Pero la «ruptura» es aún más grave que todo eso, en opinión de politólogos y analistas de la vida francesa. ¿Hasta cuándo la política, como en los tiempos del subdesarrollo, va a continuar siendo el saco de las mentiras que se le distribuyen al ciudadano para que alimente su esperanza? Algún día, los «príncipes» que nos gobiernan tendrán que comprender que cada día somos menos tontos y que todos somos políticos. Consideraciones como la citada, salida de una lengua «marginal» se publican, se oyen, se repiten , pero nada indica que algo vaya a cambiar en este país a corto plazo.
El semanario ya evocado, favorable al Gobierno, Le Point, comentaba el otro día: «La mayoría no ha sabido explotar su victoria. Seis meses después de las elecciones, Giscard continúa siendo tan vulnerable como antes. Los franceses siguen manifestándose escépticos sobre la «descrispación» política y soportan resignadamente a Raymond Barre. Chirac, por su parte, es el único que se mantiene más o menos bien porque conserva el apoyo de su partido.»

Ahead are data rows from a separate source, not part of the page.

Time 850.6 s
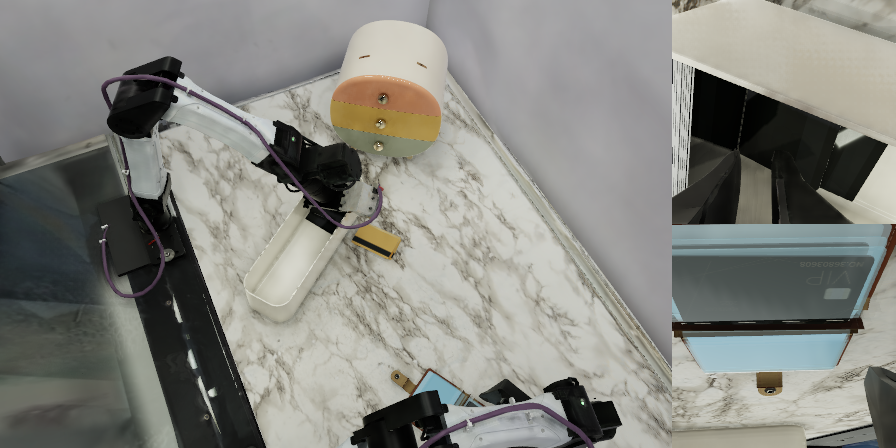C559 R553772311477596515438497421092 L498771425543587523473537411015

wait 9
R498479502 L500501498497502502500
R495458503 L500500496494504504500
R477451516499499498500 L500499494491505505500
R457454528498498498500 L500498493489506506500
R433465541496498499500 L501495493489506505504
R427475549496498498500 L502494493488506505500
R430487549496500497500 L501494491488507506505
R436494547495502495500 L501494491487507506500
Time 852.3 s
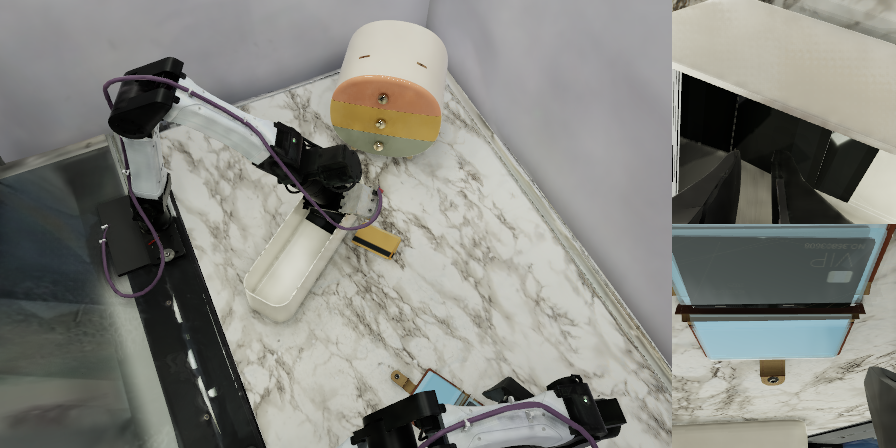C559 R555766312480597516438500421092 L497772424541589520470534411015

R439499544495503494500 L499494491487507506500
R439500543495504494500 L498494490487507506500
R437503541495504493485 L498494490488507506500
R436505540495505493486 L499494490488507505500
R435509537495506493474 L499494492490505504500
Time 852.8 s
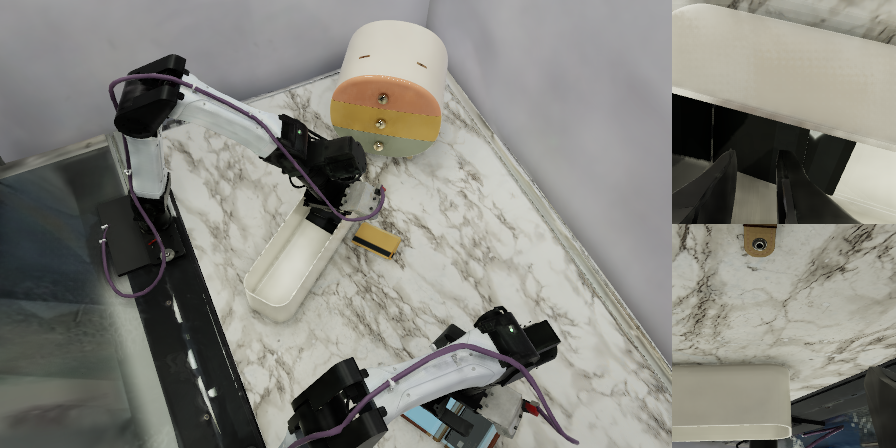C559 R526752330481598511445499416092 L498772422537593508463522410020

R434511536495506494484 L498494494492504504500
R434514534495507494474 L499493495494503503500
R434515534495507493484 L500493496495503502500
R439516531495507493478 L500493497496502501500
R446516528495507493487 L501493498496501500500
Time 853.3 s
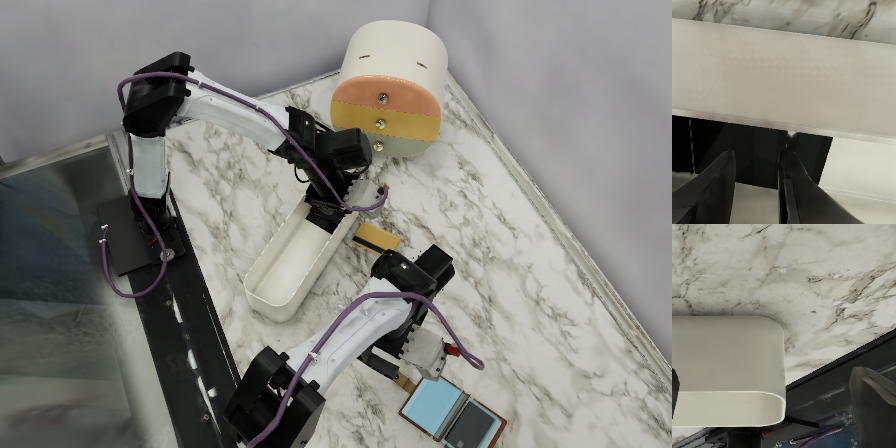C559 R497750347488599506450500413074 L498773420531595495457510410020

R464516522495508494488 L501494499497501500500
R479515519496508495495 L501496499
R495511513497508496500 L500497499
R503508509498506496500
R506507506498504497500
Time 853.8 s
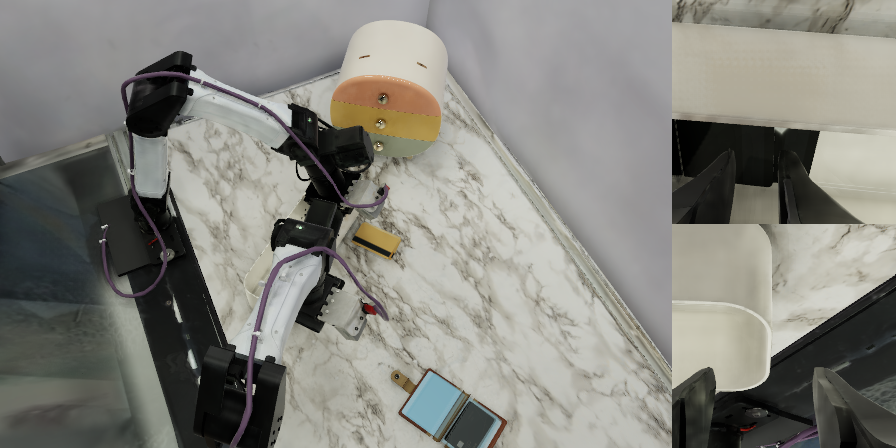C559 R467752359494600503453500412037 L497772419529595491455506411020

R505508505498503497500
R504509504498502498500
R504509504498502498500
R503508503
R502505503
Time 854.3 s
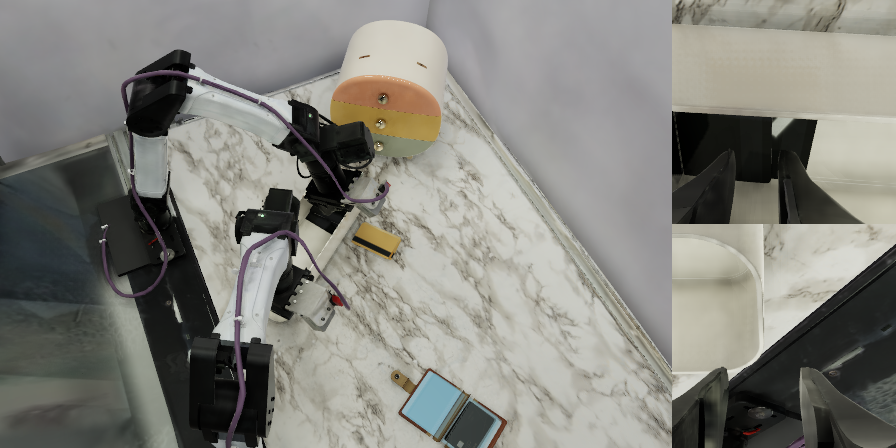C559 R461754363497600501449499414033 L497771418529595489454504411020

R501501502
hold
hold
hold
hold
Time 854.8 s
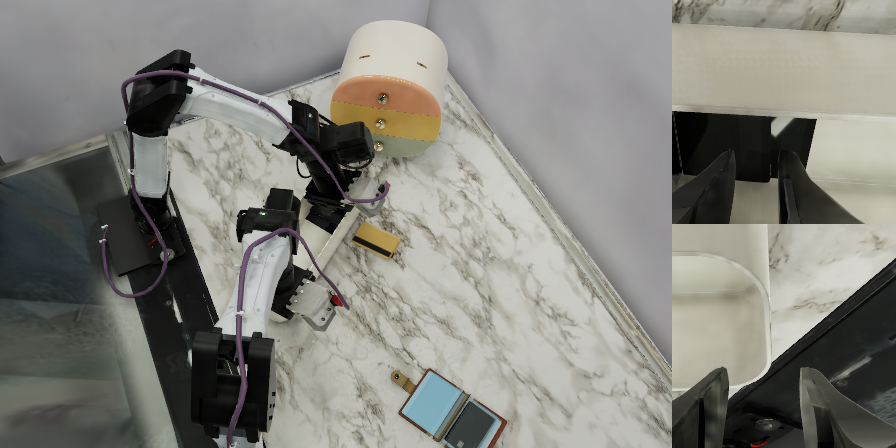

La gravedad de la situación económica ha apagado los enfrentamientos aparatosos entre el presidente y su «enernigo», el líder gaullista, pero la «guerra» larvada continúa. El señor Chirac, que últimamente se dedica a cultivar sus relaciones internacionales y acaba de ser recibido en China «como si usted aún fuera primer ministro», no pierde ocasión para zancadillear al que un día espera desbancar del palacio del Elíseo. Esta batalla, oculta y visible, hace equívoca la gestión del alcalde de París y del presidente de la República, y los franceses posiblemente se hastían.
Las hortigas y los cardos
El panorama de la oposición de izquierdas era, mientras tanto, comparado el otro día por un periodista liberal a «un huerto en el que confraternizan las hortigas y los cardos, impulsados todos ellos por el común deseo de amarse para dar a luz un cerezo». Tras seis meses de reflexión poselectoral, ni los comunistas ni los socialistas han llegado a encontrar una razón común para la derrota de marzo. Ambos continúan hoy insultándose con ardor renovado cada veinticuatro horas, culpandó cada cual al otro del fracaso y, para colmo de desconcierto de la opinión pública, afirmando que la Unión de la Izquierda aún existe. En el PCF, el señor Marchais ha aplastado los indicios de contestación que siguieron a los comicios, y en el PS, el hombre que se perfila como el «sucesor», Michel Rocard, se querella sin respiro contra las otras dos figuras que pretenden cortarle el camino: el actual primer secretario, Mitterrand, y el alcalde de Lille, Pierre Mauroy; sin olvidar al ala «izquierdista», el CERES, que no sabe con quién aliarse para combatir al «traidor socialdemócrata» Rocard.